On the high-growth end, energy players like Occidental Petroleum (OXY) and Murphy Oil (MUR) made the list. Occidental, in particular, boasts a staggering five-year dividend CAGR of 88.8%, signaling a dramatic turnaround and commitment to returning cash to shareholders.

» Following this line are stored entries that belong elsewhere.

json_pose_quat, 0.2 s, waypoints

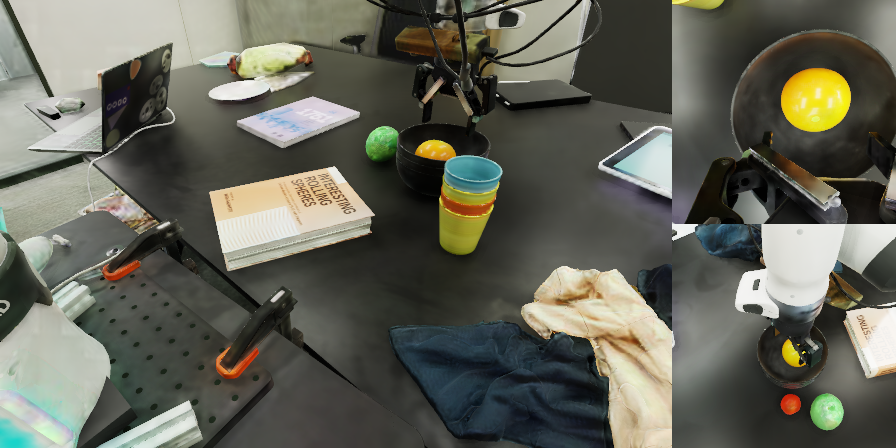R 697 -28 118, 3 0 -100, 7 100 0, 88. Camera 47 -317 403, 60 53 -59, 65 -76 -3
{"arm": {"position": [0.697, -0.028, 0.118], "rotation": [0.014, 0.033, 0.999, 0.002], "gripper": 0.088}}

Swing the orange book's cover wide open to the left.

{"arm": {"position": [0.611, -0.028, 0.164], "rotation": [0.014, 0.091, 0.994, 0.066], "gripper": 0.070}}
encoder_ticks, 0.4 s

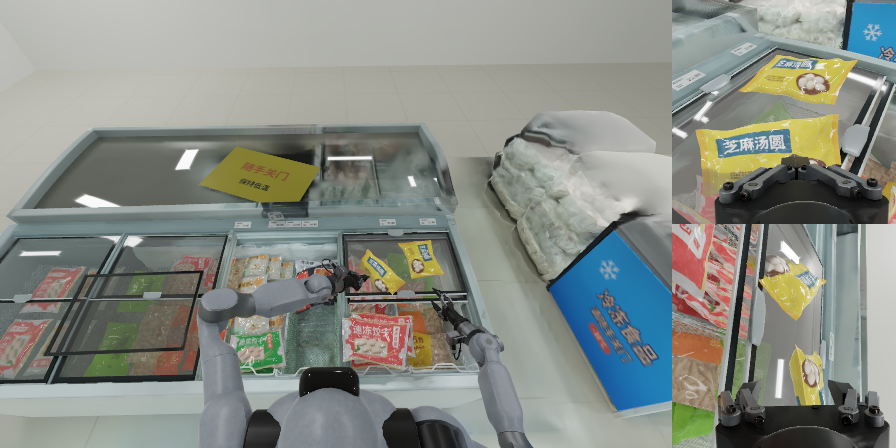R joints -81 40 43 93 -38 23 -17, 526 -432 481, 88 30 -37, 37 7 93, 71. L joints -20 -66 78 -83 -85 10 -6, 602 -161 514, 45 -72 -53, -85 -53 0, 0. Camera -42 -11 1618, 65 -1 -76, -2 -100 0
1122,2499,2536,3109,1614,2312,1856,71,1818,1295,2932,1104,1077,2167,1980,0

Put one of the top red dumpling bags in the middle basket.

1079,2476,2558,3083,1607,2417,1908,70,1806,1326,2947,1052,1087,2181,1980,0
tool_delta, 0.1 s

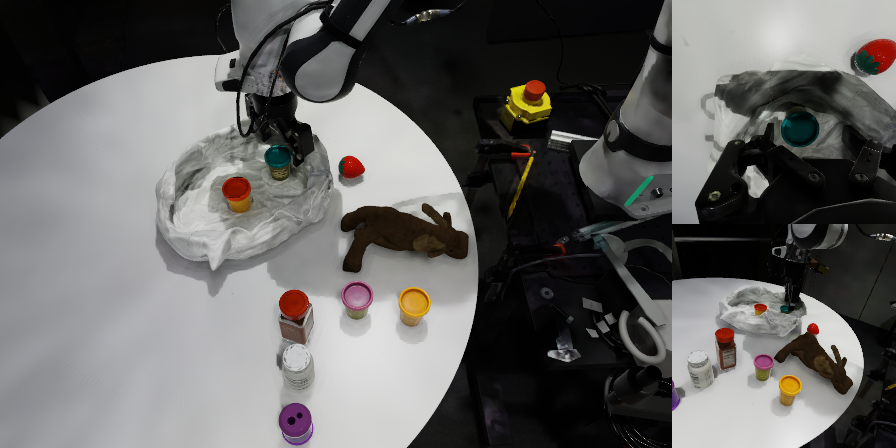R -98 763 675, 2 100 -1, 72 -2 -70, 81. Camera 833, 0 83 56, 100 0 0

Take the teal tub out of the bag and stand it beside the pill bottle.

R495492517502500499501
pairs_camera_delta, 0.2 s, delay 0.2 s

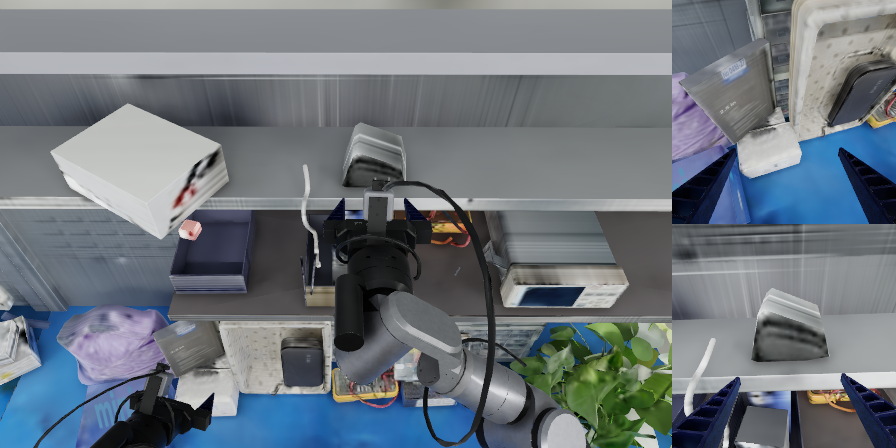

Here is the full list of companies that successfully passed all criteria:
Company | Ticker | Dividend Yield | Forward P/E | Est. Revenue CAGR (2025-2027) | 5-Year Dividend CAGR |
Upbound Group Inc. | UPBD | 5.92% | 5.6 | 8.0% | 6.1% |
Columbia Banking System Inc. | COLB | 5.64% | 9.0 | 18.6% | 5.2% |
Murphy Oil Corp. | MUR | 5.31% | 11.5 | 7.3% | 21.1% |
PepsiCo Inc. | PEP | 4.20% | 16.7 | 3.0% | 6.8% |
Atlantic Union Bankshares Corp. | AUB | 4.05% | 9.7 | 8.9% | 6.3% |
Essential Utilities Inc. | WTRG | 3.54% | 17.0 | 6.4% | 6.8% |
Coterra Energy Inc. | CTRA | 3.41% | 8.2 | 6.2% | 16.5% |
Bank OZK | OZK | 3.33% | 8.1 | 5.4% | 9.3% |
EOG Resources Inc. | EOG | 3.31% | 11.8 | 8.0% | 22.2% |
Brown-Forman Corp. Class B | BF.B | 3.20% | 16.9 | 1.9% | 5.4% |
Archrock Inc. | AROC | 3.08% | 14.4 | 7.4% | 5.6% |
Ovintiv Inc. | OVV | 3.01% | 8.3 | 5.0% | 26.2% |
UnitedHealth Group Inc. | UNH | 2.87% | 13.0 | 6.2% | 12.1% |
Lamb Weston Holdings Inc. | LW | 2.82% | 15.1 | 2.5% | 10.0% |
Banc of California Inc. | BANC | 2.71% | 10.5 | 8.8% | 10.8% |
Constellation Brands Inc. Class A | STZ | 2.37% | 13.2 | 1.1% | 6.3% |
Occidental Petroleum Corp. | OXY | 2.19% | 15.3 | 4.0% | 88.8% |
Source: FactSet |
A Starting Point for Savvy Investors
While a powerful tool, a stock screen is not a substitute for due diligence. Buckingham’s “greedy contrarian” approach suggests that these out-of-favor stocks are worth a closer look precisely because the market may be overlooking their potential. For investors willing to do their own research, this list provides a treasure map to potentially undervalued companies poised for both growth and generous shareholder returns.